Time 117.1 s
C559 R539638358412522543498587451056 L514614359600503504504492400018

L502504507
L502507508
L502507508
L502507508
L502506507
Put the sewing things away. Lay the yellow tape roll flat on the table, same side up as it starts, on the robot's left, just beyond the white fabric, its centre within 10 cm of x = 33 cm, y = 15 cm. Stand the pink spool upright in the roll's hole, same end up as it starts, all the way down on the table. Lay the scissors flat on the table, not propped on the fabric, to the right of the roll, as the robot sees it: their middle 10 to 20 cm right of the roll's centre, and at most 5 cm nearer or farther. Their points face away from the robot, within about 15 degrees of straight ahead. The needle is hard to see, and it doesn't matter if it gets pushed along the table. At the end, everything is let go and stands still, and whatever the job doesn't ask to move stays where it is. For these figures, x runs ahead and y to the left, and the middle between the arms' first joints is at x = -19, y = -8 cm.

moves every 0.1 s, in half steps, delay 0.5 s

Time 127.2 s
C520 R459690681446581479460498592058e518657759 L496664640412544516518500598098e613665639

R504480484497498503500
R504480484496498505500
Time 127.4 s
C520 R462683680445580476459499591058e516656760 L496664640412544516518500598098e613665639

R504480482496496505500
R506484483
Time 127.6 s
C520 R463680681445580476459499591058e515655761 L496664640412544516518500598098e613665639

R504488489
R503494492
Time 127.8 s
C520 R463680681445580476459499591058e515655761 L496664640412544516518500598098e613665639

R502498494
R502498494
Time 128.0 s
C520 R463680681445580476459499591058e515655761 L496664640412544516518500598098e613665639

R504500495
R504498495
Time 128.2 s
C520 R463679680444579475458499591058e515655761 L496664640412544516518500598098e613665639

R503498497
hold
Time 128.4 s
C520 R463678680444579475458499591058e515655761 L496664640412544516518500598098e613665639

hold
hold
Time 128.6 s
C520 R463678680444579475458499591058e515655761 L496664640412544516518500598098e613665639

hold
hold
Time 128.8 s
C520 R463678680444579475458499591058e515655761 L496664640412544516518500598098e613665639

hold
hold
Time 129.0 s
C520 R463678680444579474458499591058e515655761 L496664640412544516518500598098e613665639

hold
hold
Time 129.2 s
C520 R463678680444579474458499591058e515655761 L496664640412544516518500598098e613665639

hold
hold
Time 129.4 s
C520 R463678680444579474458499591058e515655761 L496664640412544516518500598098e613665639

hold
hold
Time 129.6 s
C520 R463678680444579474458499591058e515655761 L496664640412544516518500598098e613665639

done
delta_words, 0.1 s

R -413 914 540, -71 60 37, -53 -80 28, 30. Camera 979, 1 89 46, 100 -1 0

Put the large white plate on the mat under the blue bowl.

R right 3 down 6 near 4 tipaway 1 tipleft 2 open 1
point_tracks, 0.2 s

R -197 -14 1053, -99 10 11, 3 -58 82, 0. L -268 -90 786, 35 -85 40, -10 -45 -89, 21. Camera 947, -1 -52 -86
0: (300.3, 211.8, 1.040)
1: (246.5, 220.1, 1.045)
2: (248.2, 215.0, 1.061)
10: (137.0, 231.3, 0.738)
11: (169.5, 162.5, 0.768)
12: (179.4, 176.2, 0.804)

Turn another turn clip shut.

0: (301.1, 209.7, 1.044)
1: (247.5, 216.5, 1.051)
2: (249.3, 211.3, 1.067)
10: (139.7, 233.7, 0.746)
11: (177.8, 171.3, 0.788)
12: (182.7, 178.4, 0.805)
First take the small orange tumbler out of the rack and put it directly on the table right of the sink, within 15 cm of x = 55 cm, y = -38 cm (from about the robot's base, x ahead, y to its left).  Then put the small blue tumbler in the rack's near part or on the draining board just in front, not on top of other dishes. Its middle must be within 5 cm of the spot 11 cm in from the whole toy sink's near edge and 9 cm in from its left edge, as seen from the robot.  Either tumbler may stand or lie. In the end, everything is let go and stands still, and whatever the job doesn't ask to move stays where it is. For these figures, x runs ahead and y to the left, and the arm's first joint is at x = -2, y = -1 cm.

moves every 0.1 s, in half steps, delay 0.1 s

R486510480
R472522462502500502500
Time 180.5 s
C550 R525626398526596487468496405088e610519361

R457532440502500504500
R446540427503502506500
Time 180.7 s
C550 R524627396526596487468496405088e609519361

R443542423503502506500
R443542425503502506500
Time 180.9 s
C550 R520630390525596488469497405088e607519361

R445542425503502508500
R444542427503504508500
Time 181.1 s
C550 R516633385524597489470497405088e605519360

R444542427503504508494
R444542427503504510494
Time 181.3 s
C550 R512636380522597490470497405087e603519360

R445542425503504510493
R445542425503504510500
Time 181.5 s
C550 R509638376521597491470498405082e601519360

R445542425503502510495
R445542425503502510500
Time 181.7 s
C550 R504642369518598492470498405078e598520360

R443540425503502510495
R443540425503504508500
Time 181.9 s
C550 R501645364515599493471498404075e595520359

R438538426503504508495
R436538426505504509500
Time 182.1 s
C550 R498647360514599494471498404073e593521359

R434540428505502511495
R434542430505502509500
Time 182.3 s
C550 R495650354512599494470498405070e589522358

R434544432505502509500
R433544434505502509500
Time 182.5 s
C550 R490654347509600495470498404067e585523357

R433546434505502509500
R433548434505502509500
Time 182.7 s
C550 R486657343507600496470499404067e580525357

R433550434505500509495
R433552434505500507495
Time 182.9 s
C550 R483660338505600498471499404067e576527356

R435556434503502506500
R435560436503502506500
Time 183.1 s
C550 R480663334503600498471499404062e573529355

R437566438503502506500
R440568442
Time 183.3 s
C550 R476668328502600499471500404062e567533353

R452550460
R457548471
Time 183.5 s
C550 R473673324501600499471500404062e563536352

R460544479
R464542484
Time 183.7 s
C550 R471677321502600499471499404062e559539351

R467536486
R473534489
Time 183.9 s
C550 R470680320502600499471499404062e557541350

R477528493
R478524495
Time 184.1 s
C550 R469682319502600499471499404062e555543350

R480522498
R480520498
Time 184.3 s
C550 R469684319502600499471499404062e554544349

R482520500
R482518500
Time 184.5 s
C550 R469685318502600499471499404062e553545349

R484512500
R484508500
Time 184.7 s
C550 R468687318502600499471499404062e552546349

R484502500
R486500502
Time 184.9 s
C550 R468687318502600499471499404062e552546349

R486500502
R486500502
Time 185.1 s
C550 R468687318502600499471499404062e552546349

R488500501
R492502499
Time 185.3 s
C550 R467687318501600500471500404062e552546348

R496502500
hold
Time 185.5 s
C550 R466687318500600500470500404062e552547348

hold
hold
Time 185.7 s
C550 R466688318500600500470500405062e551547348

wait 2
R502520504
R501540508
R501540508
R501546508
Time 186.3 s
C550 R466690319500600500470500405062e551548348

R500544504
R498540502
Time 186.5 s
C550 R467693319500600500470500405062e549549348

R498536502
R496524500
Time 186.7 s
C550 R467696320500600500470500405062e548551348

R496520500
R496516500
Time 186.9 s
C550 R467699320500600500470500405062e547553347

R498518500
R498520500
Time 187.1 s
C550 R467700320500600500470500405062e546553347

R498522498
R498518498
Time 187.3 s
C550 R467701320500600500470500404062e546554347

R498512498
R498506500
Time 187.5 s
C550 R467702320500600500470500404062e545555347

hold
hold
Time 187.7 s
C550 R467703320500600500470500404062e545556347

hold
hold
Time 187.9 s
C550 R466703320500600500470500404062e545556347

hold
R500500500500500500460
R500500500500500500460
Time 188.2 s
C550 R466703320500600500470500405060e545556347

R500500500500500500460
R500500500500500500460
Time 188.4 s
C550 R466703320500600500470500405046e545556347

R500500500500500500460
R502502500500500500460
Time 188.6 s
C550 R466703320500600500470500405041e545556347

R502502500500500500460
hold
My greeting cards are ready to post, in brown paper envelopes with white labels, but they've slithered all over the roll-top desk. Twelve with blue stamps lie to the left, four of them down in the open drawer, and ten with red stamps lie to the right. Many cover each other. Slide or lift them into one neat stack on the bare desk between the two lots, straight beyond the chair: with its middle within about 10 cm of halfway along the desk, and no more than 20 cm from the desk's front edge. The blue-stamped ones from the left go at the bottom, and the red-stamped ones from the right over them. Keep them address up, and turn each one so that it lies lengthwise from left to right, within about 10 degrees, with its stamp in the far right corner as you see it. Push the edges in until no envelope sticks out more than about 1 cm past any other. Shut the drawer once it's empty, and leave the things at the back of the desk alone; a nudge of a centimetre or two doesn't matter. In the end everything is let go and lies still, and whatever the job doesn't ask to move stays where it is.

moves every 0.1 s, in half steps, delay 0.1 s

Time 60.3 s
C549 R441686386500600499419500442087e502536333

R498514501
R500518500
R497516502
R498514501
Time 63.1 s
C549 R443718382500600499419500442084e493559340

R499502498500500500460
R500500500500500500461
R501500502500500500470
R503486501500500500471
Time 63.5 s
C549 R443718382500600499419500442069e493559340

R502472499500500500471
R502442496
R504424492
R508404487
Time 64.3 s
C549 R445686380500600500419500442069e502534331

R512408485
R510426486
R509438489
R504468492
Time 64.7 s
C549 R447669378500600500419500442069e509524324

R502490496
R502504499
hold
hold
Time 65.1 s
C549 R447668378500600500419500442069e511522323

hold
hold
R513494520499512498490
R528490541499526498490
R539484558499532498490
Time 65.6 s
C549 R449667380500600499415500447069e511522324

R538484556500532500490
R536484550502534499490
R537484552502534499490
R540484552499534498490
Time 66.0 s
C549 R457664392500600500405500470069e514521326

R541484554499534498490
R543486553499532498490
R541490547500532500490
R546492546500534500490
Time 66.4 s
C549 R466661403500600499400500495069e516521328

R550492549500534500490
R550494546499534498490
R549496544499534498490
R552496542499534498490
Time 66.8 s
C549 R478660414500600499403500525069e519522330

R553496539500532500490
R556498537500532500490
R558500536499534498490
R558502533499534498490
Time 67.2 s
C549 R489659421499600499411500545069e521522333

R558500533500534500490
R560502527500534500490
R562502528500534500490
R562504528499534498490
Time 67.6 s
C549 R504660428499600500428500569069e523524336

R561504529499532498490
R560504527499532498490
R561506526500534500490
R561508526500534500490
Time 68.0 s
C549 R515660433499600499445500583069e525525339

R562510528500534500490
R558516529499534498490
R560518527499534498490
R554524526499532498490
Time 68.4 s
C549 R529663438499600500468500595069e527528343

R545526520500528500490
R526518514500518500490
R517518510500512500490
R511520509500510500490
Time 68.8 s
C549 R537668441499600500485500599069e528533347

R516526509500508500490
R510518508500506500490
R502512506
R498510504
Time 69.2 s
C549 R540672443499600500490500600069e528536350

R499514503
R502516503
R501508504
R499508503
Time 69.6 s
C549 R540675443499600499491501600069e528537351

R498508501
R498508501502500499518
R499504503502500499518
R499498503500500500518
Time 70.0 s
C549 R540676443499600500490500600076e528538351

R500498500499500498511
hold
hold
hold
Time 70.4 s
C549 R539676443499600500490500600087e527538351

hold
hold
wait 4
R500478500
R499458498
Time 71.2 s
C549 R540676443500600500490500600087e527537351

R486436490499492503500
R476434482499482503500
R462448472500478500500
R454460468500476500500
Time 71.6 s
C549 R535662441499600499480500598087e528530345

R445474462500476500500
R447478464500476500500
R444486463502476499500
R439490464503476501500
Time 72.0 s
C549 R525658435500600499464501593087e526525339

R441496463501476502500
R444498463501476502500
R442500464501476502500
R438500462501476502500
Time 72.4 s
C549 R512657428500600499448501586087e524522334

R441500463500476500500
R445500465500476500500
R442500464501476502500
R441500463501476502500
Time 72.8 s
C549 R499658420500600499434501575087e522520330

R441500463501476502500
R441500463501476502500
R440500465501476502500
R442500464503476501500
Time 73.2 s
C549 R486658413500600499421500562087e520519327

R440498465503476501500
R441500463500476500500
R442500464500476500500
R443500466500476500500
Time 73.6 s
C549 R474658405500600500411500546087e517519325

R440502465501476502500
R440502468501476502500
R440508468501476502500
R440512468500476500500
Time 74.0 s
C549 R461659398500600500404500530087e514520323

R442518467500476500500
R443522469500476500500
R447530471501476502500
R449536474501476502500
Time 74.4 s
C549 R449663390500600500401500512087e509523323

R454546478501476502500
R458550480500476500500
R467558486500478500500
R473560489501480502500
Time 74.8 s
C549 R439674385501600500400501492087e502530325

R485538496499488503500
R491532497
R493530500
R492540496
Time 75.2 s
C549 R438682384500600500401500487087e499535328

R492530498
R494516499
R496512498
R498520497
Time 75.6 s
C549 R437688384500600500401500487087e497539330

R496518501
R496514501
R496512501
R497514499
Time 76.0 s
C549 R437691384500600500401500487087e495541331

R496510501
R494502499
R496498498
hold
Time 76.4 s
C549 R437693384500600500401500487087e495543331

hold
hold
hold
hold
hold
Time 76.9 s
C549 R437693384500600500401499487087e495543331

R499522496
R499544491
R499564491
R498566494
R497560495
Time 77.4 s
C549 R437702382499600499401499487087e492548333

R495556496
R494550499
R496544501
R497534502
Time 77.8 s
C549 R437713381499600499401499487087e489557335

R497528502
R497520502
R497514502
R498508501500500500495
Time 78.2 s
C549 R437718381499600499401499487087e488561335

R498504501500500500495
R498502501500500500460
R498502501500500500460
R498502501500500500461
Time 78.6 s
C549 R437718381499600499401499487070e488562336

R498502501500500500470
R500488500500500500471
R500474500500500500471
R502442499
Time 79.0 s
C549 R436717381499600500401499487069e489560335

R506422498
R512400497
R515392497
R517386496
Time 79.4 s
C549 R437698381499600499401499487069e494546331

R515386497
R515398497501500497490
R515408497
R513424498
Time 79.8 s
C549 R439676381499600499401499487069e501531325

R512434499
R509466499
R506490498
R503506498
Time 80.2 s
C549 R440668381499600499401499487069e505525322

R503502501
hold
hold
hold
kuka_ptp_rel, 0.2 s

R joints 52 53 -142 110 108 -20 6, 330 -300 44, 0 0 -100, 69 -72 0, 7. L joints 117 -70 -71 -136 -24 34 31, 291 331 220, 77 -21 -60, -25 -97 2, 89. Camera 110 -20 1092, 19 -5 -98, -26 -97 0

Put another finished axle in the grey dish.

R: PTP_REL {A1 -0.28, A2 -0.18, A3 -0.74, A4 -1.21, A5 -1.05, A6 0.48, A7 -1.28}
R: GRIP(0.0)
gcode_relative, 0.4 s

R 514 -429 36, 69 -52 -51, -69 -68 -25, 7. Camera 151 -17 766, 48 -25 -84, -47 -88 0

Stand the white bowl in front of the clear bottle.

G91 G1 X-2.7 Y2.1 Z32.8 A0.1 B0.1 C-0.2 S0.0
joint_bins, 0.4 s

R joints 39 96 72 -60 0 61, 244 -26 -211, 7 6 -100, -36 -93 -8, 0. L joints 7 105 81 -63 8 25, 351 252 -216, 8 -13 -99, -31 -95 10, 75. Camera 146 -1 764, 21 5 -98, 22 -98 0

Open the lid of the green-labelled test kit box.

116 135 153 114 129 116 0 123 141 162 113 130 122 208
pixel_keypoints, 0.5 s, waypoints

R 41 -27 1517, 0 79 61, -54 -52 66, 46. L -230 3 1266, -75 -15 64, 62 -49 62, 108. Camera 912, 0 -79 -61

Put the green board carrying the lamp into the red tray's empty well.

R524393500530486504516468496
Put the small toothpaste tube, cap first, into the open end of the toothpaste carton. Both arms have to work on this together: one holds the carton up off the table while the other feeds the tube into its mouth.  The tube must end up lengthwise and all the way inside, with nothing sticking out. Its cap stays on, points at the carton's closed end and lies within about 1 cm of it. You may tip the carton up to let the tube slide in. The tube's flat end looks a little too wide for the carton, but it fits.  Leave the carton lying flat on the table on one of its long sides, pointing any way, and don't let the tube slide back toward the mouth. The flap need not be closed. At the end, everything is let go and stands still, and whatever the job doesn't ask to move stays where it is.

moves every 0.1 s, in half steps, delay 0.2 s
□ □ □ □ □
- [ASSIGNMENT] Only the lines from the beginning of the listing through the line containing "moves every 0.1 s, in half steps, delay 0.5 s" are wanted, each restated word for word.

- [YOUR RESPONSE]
Time 117.1 s
C559 R539638358412522543498587451056 L514614359600503504504492400018

L502504507
L502507508
L502507508
L502507508
L502506507
Put the sewing things away. Lay the yellow tape roll flat on the table, same side up as it starts, on the robot's left, just beyond the white fabric, its centre within 10 cm of x = 33 cm, y = 15 cm. Stand the pink spool upright in the roll's hole, same end up as it starts, all the way down on the table. Lay the scissors flat on the table, not propped on the fabric, to the right of the roll, as the robot sees it: their middle 10 to 20 cm right of the roll's centre, and at most 5 cm nearer or farther. Their points face away from the robot, within about 15 degrees of straight ahead. The needle is hard to see, and it doesn't matter if it gets pushed along the table. At the end, everything is let go and stands still, and whatever the job doesn't ask to move stays where it is. For these figures, x runs ahead and y to the left, and the middle between the arms' first joints is at x = -19, y = -8 cm.

moves every 0.1 s, in half steps, delay 0.5 s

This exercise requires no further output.